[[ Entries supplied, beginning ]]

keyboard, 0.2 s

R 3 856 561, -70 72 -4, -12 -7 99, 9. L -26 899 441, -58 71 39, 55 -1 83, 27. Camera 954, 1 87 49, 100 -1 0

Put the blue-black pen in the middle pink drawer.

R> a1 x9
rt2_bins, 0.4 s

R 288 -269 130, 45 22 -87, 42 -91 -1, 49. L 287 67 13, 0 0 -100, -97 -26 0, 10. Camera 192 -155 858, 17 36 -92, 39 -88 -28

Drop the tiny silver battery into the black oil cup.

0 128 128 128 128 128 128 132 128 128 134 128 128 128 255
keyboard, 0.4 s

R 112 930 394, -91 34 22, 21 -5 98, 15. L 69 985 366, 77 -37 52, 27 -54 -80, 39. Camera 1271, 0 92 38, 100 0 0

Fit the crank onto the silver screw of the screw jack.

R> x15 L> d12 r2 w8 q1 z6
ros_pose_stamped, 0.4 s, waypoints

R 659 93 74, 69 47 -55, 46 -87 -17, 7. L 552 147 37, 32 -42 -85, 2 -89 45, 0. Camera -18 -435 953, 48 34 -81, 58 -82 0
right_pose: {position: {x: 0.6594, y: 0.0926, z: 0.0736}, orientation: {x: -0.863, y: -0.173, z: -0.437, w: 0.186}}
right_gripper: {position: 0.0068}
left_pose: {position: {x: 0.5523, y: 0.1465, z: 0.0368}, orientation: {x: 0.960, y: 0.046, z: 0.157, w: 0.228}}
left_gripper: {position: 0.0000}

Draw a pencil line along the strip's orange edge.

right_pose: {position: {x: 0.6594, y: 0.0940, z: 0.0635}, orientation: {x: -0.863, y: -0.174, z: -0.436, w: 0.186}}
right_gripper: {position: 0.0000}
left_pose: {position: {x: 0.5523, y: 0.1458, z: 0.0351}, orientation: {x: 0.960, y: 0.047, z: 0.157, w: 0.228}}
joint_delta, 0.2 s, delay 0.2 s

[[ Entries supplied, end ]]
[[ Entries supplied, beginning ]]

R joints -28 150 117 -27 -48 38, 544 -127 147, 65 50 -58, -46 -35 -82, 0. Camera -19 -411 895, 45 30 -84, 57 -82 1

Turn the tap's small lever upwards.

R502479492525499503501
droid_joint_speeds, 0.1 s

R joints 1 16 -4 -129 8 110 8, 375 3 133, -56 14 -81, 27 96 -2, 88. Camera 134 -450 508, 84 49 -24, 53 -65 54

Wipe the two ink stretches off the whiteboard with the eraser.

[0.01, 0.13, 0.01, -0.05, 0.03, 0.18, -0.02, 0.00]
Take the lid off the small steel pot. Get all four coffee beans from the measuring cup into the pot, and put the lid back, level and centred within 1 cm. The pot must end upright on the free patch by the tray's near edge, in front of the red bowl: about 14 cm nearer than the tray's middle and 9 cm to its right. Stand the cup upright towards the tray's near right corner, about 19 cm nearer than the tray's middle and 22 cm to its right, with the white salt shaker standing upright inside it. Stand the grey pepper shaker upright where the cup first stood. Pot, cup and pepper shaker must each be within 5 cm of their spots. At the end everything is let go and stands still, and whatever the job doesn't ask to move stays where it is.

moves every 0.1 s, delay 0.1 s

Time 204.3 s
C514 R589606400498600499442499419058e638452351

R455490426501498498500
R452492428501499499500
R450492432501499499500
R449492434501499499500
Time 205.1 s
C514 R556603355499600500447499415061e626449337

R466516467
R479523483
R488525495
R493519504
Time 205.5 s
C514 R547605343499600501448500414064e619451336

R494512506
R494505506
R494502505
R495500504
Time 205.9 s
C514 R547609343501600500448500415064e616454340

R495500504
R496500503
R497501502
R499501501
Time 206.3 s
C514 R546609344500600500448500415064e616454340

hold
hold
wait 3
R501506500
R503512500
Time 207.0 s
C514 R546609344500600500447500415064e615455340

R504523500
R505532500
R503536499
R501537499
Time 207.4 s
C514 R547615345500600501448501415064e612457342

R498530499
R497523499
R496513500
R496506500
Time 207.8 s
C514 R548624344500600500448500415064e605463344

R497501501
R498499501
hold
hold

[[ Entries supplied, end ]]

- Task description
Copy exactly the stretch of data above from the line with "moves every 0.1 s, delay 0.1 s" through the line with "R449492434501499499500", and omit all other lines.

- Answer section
moves every 0.1 s, delay 0.1 s

Time 204.3 s
C514 R589606400498600499442499419058e638452351

R455490426501498498500
R452492428501499499500
R450492432501499499500
R449492434501499499500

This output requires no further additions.